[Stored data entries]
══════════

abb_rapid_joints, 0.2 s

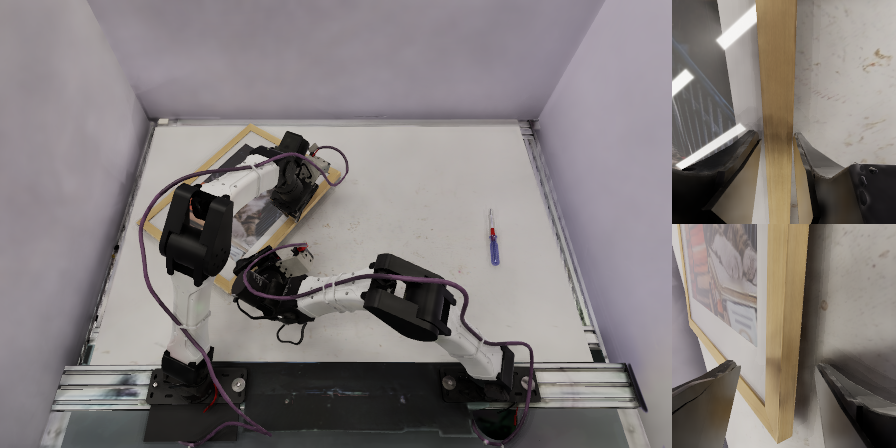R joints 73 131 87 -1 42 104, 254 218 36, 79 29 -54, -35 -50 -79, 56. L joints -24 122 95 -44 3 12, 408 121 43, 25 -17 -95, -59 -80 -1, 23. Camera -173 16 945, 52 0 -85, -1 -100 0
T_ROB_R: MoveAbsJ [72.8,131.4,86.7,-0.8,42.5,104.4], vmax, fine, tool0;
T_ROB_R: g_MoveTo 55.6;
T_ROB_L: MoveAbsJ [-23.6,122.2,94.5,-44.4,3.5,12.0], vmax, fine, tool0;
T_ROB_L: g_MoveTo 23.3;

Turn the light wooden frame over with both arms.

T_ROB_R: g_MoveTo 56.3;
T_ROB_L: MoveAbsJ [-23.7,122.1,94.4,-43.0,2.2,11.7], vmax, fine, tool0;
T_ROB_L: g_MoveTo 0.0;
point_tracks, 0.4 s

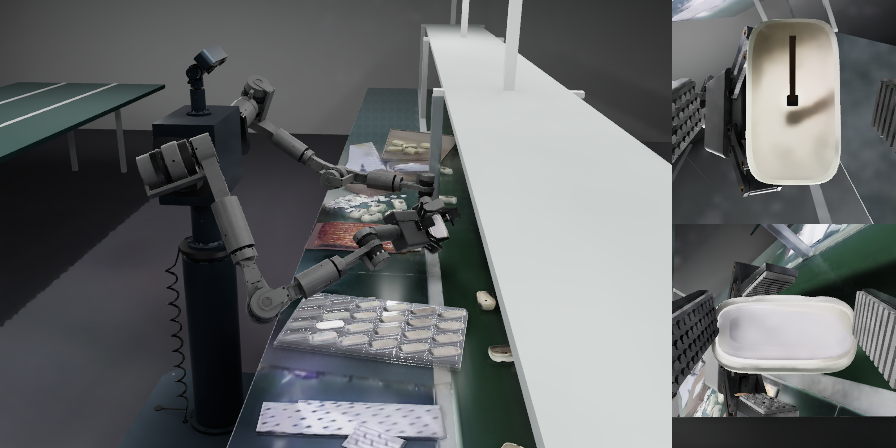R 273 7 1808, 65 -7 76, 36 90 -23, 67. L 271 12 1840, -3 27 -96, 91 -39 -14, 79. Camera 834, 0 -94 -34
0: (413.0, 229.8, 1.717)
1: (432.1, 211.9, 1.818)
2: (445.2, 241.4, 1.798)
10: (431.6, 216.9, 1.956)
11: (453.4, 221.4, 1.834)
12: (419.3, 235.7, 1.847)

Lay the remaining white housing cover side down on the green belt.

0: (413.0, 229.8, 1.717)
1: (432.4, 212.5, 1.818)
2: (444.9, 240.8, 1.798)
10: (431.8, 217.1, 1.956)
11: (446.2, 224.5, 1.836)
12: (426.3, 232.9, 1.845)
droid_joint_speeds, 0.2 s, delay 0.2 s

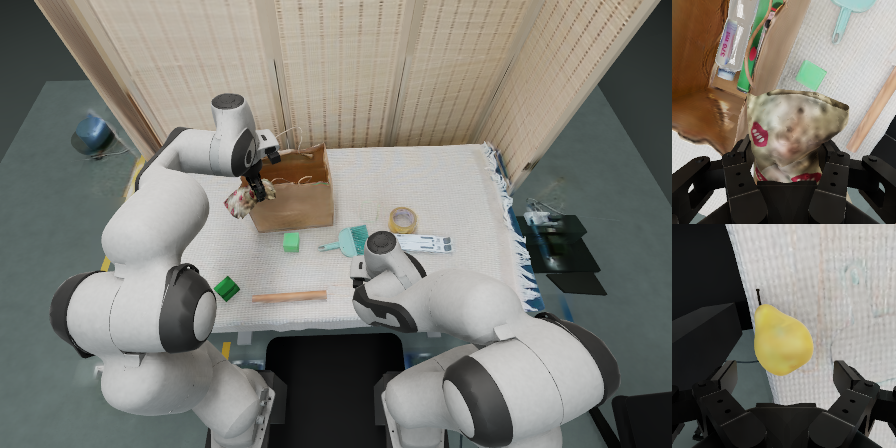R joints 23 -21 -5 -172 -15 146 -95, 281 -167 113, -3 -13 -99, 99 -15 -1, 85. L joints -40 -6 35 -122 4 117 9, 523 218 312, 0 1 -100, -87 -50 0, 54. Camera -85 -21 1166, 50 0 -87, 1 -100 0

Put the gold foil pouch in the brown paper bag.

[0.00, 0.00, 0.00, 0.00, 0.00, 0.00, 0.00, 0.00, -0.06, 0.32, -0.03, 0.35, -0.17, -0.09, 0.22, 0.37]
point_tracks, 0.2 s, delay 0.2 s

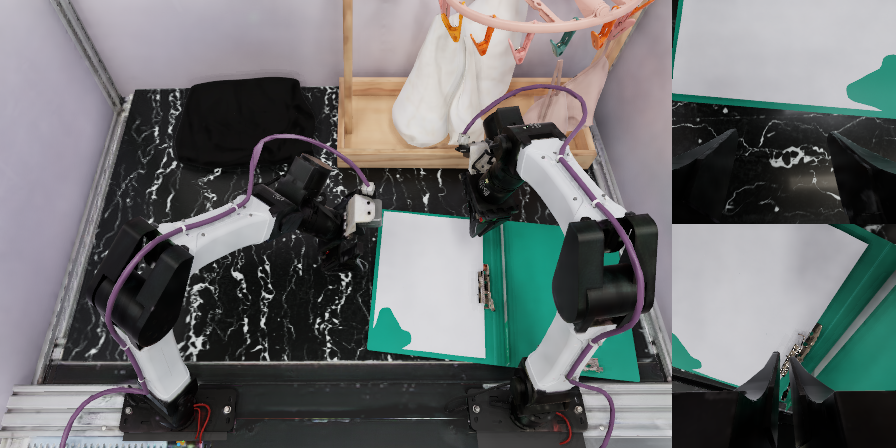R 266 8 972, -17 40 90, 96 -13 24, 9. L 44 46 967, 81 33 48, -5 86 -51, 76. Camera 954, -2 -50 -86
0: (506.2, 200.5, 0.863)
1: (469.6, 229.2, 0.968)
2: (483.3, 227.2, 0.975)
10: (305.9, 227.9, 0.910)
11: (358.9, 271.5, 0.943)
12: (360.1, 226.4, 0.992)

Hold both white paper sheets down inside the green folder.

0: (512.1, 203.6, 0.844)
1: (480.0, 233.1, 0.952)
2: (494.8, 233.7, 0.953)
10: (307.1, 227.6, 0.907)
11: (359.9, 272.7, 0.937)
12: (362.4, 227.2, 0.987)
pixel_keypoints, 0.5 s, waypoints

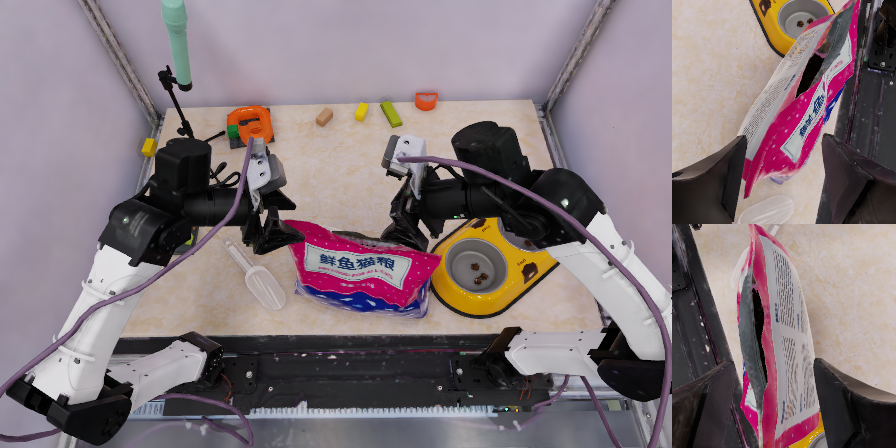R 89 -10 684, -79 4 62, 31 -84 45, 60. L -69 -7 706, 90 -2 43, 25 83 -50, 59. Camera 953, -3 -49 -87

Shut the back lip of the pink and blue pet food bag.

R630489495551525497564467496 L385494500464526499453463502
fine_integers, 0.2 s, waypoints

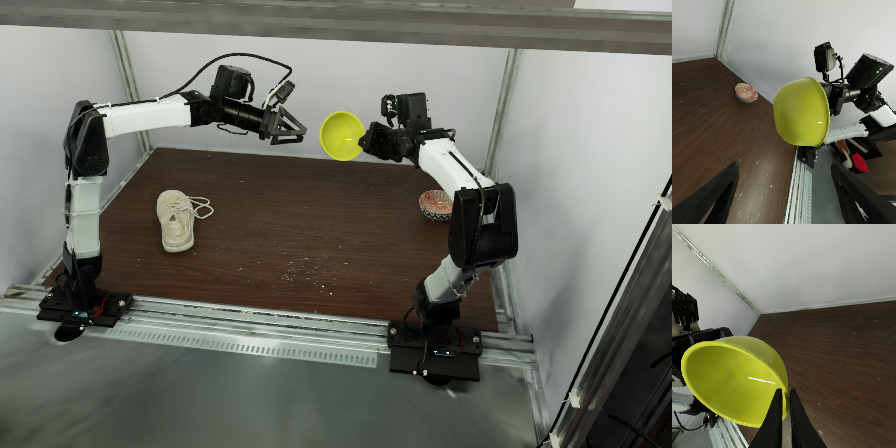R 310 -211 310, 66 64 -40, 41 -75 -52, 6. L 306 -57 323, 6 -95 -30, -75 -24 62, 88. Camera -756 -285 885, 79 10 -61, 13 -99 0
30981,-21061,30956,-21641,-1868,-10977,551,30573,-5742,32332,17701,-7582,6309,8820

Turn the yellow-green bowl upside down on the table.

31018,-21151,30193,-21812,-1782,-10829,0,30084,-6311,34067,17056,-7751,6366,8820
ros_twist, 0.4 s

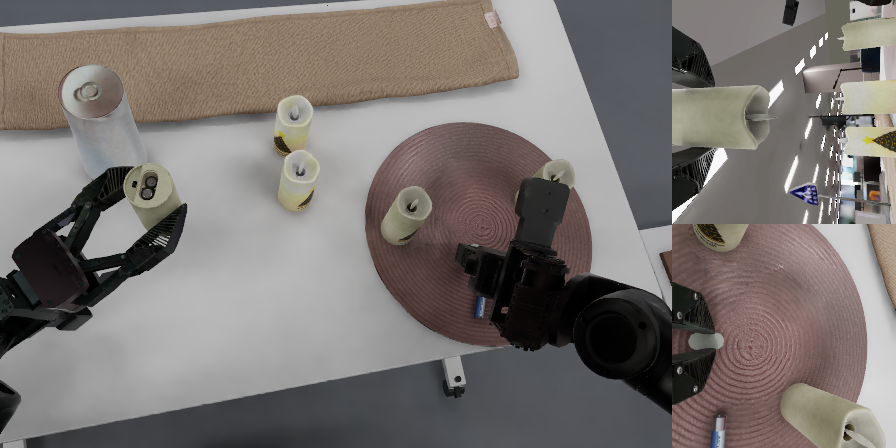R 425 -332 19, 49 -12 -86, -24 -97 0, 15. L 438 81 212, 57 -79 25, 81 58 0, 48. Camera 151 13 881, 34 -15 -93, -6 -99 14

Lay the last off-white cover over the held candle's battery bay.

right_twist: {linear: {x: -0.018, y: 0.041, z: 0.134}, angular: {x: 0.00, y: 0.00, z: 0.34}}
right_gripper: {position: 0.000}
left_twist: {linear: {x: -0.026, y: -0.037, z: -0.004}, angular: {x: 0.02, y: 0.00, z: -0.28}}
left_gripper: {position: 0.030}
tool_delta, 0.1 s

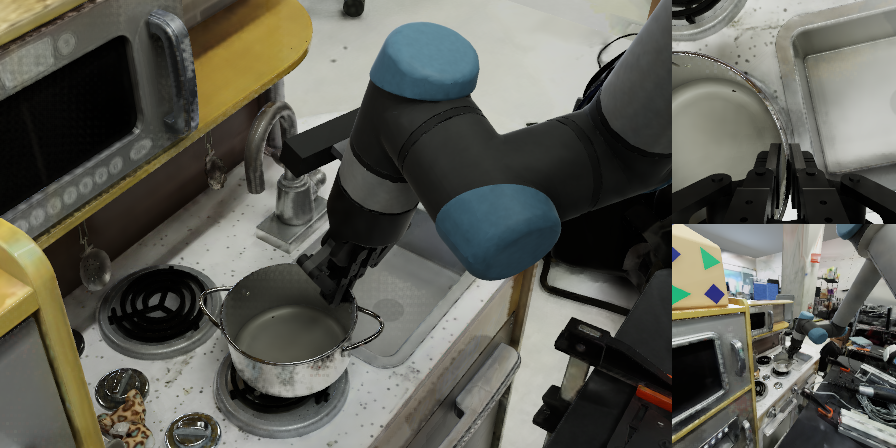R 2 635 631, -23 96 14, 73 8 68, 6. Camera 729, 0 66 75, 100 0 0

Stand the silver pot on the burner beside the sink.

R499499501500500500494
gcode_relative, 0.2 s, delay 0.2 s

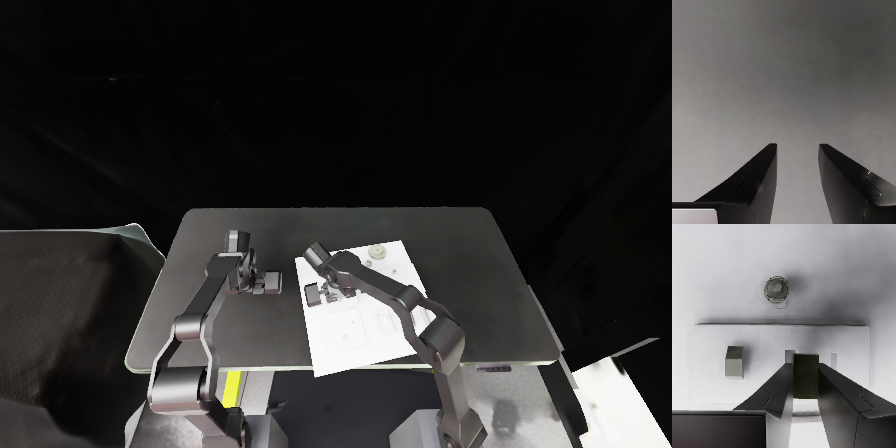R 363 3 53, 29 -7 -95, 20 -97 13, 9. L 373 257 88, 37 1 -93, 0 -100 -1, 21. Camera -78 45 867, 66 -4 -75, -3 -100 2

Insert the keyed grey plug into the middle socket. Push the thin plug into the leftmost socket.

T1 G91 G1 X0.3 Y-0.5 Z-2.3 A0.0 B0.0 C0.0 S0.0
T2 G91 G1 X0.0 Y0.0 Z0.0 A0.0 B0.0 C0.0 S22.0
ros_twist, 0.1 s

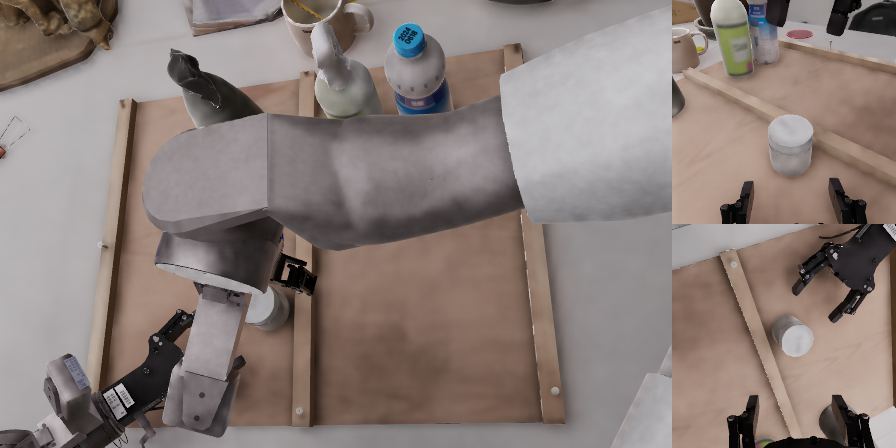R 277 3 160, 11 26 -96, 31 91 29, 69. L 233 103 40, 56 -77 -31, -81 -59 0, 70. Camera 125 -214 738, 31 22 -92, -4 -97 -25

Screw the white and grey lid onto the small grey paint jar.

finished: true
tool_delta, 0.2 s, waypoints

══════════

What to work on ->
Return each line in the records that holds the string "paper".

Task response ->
Put the gold foil pouch in the brown paper bag.
Hold both white paper sheets down inside the green folder.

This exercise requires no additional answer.